There are different ways to test this: use the 20-point score or the accuracy? Keep the domains separate or calculate an aggregate across all domains? Which way makes the most sense to you?
Make a plot that corresponds to the research question.

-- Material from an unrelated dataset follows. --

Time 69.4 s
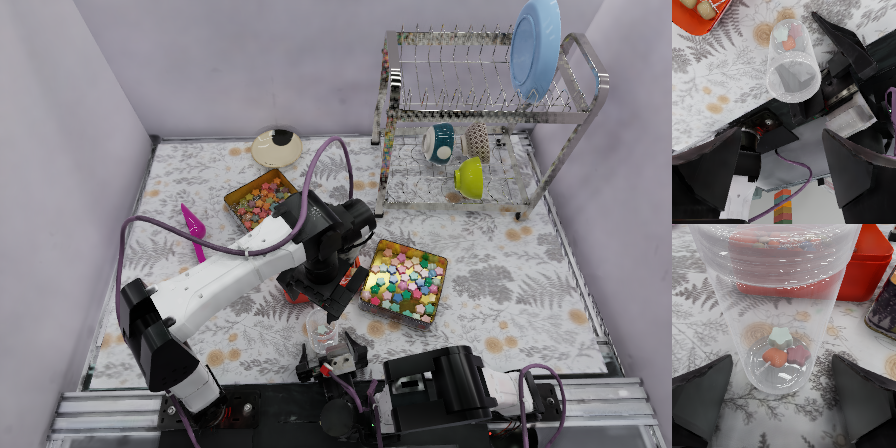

Does it look like there’s a difference?
Lots of options for this one, here is one that shows Group differences:
ggplot(dat5, aes(Group, Score, color=Group)) +
stat_summary(fun.data=mean_se, geom="pointrange") +
guides(color="none")+
coord_flip()
And here is one that shows Group and Domain differences:
ggplot(dat5, aes(Domain, Score, color=Group)) +
stat_summary(fun.data=mean_se, geom="pointrange") +
coord_flip()
And another:
library(ggridges)
ggplot(dat5, aes(x=Score,y=Domain,fill=Domain)) +
geom_density_ridges()+
facet_wrap(~Group)+
viridis::scale_fill_viridis(discrete=T,option = "plasma")
Looks like there are group differences and domain differences, but not much in the way of group-by-domain differences.
Did the groups differ in overall performance?
Use a mixed-effects model to test the difference.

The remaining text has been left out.